Aujourd’hui, si les enjeux de souveraineté numérique et leurs conséquences économiques sont dans toutes les bouches en Europe, les démarches associées restent malheureusement bien insuffisantes et surtout en réaction aux initiatives extérieures. L’Europe ne doit plus se contenter de suivre.Depuis des décennies les acteurs économiques européens recourent à des technologies informatiques majoritairement issues de l’industrie américaine. Qu’il s’agisse de systèmes d’exploitation (serveurs d’entreprise, smartphones, ordinateurs personnels, etc.), d’infrastructures du réseau Internet, de logiciels, de processeurs ou de moteurs de recherche. Une fois engagé, il est difficile de faire machine arrière, à la fois pour des raisons pratiques mais également d’amortissement des investissements réalisés puis d’interopérabilité.

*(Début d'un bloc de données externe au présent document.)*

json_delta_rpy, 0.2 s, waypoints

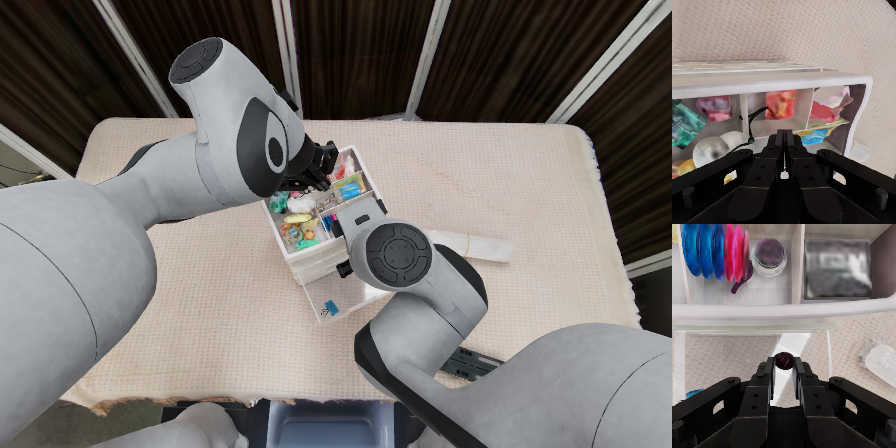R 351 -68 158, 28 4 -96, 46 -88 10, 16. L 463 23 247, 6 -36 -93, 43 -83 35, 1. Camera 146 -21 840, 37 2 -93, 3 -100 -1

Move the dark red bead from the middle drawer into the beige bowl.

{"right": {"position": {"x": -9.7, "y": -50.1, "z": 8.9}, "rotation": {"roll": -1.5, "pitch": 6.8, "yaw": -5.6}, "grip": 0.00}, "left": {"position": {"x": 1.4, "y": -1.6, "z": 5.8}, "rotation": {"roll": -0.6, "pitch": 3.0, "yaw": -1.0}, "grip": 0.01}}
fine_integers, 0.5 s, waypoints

Reste qu’in fine, l’alternative européenne n’existe pas. Actuellement, c’est ce même schéma qui se reproduit avec l’ordinateur quantique, technologie d’avenir qui risque d’occuper une place considérable. Comme l’avait notifié la sénatrice Catherine Morin-Desailly, dans un rapport délivré à la Commission Européenne, « l’Europe est en passe de devenir une colonie du monde numérique, à la fois parce qu’elle devient dépendante de puissances étrangères et parce qu’il n’est peut-être pas exagéré de dire que le sous-développement la guette. » Depuis deux ans, Microsoft se livre à une véritable course contre la montre avec IBM et Google pour être le premier à sortir son ordinateur quantique et a annoncé début mai qu’il sera prêt d’ici… 5 ans ! Il est même envisagé de mettre cette technologie à disposition du plus grand nombre dans son cloud Azur.

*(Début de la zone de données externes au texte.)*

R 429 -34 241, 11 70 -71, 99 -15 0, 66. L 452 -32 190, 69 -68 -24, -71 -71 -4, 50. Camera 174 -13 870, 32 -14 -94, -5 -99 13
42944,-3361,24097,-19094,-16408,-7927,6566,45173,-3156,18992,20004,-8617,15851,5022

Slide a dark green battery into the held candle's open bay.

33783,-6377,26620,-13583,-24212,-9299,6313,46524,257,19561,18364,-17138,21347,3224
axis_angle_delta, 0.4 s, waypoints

De son côté, la Chine n’est pas en reste sur la question puisqu’elle annonçait en 2017 la mise en service du super ordinateur Sunway TaihuLight, considéré sur le moment comme le plus rapide du marché et voué à accélérer les recherches sur le quantique. L’université de Hefei s’est vu attribuer un budget de 10 milliards pour avancer sur la technologie. Pendant ce temps, l’industrie 4.0 annoncée par la Commission Européenne devait voir ses premiers projets lancés en 2018 et à échéance 2020. A ce jour, aucune actualité n’est arrivée jusqu’à nous.

La France porte-étendard européen sur le Quantique ?

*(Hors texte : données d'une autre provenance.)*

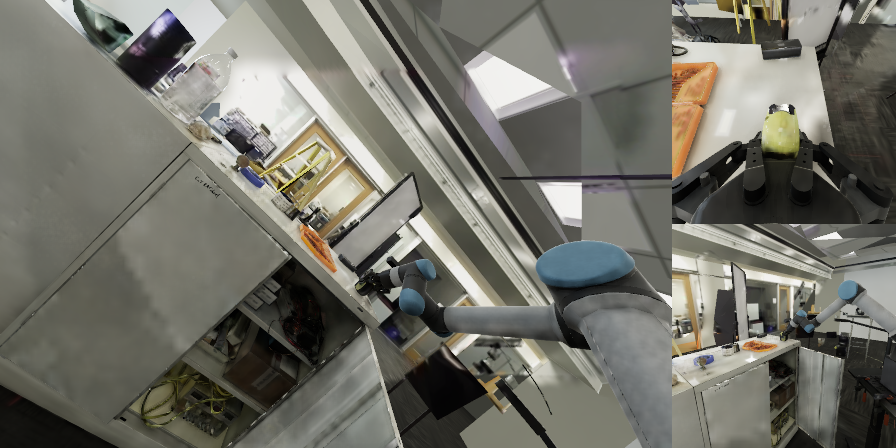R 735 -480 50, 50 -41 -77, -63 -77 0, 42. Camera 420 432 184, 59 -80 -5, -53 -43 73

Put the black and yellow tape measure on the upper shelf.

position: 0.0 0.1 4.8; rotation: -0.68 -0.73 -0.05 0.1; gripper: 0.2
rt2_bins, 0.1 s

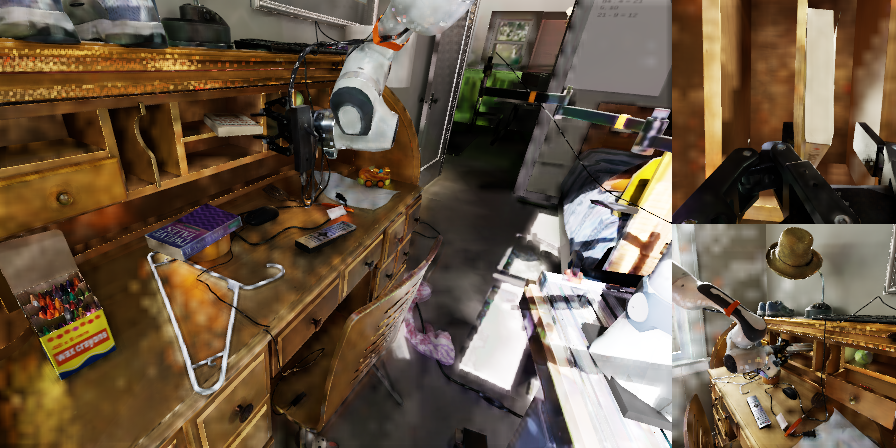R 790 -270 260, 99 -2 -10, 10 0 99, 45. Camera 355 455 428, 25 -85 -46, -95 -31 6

Côté français, le Commissariat à l’Energie Atomique et aux Energies Alternatives (CEA) annonçait le 3 mai dernier un projet de coopération avec la société australienne Silicon Quantum Computing (SQC) pour créer un ordinateur profitant de cette technologie. Le 22 mai, le Commissariat s’associait également à Atos pour créer une chaire industrielle dédiée à l’informatique quantique. Financée par l’Agence Nationale de la Recherche, la structure bénéficiera d’un budget de… 1,2 millions d’euros. Une initiative encourageante mais insuffisante.

Pourtant, le danger d’un décrochage, que l’on risque de payer durant des décennies en termes de souveraineté et de retombées économiques, est flagrant. Il est urgent que l’Europe investisse massivement dans l’élaboration de son propre ordinateur quantique ! La France, en retard en matière de constitution de consortiums destinés à mutualiser les forces européennes, aurait tout intérêt à s’emparer du sujet. Nous éviterions ainsi aux startups de l’Union de devoir nécessairement migrer dans le Cloud du GAFAM pour rester dans la course. Un défi technologique incontournable, relevons-le !

A propos de l'auteur : Mickaël Réault est dirigeant-fondateur de Sindup.